If Kirran is researching magic, he’s likely in the library. Or meeting with his father’s ministers or advisors.

Or maybe he’s not doing anything at all to try to find the truth because he already knows what he did. He probably sent you on a wild goose chase, knowing full well you wouldn’t find answers from the servants.

The thought burns in my chest, and I shake it away. He can’t lie. He was earnest last night. I know it.

I make it another few strides and stop again.

If I go to Kirran, what then? Even if he retracts his order of silence, will it be useful at all? The servants may have seen something, if indeed there was something to be seen. But if they didn’t and we waste hours trying to get information they don’t have, we’ll be no better off than if I try something else now.

My blood chills, and instinctive tension knots in my shoulders. There’s only one other person who might have answers for me.

If she is willing to talk.

I steady myself and head toward the nobles’ wing. Not every noble lives in the castle, but the advisors and their families do, as well as a handful of other prominent fey lords and ladies that King Abbas wants close at all times. They all reside in the southern section of the castle, where I used to live when we first moved from the spring kingdom of Palla, before I found more solace in the servants’ area downstairs and gradually shifted my residence there.

The nobles’ wing, where my stepmother and stepsisters still live.

At this time of day, though, my stepmother is likely to be in one of two places: either in her lavish sitting room with a few other highborn ladies, sipping cinnamon tea and pretending to solve the world’s problems; or out on the terrace, munching on crackers with lime spread and reading a book I was never allowed to touch.

I can only hope that, by this hour, my stepsisters have decided to entertain themselves elsewhere.

The vast ceiling and beams above seem to close in on me the farther I go.
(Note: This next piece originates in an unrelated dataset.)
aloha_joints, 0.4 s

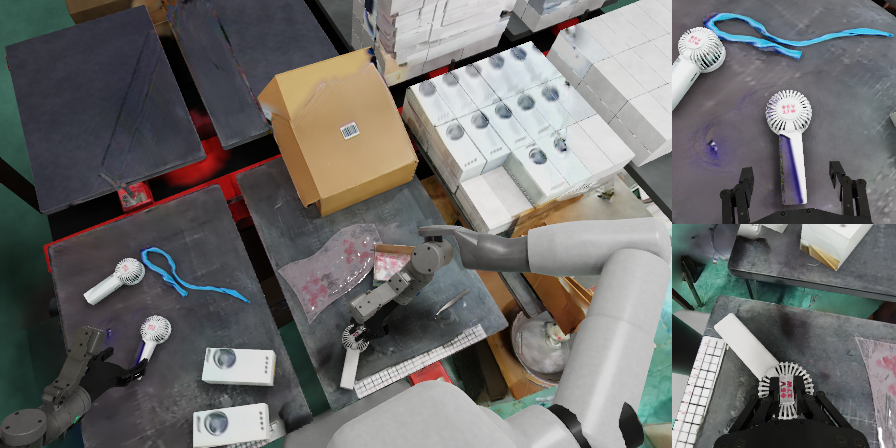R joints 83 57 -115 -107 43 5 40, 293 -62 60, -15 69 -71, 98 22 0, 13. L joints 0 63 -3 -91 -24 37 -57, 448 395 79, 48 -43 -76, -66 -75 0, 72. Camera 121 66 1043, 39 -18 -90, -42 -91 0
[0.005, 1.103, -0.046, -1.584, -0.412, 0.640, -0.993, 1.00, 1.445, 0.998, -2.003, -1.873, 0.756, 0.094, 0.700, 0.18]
But it’s the familiar voices floating from somewhere ahead of me that stop me dead in my tracks. The back of my neck pebbles with a rippling chill.

So much for my stepsisters not being here.

Vallda’s exasperated tone reaches me first. “…coursethey didn’t go off together. I told you, he went after her but returned to the ballroom very soon after. She didn’t.” A snicker, cold and mocking like she usually is. “Probably went to her room to cry herself to sleep. What a little worm.”

My breath catches, and I stiffen.

“Worm!” Devikka lets out a sharp cackle and falls quiet like she shushed herself. Her muffled words only serve to further the image. “Like spring and mud. I get it!”

Vallda says something I don’t catch. Maybe it’s more of a sigh.

“But you said he spoke to the king.” Devikka’s nasally words carry more easily through the corridor, even as their footsteps hurry away from me. Heeled shoes clack in near unison on the marble floor. “That’s a problem, isn’t it? What if he still —”

“He doesn’t. He was angry. Or at least upset. I don’t think we have anything to worry about there.”

I ease back against the wall, just so I’m not standing so conspicuously in the center of the corridor, but I don’t dare to peek around the corner yet, lest they spot me.

It’s been a long time since I let their remarks truly penetrate my heart. And I’m not going to give them the pleasure of knowing I overheard them.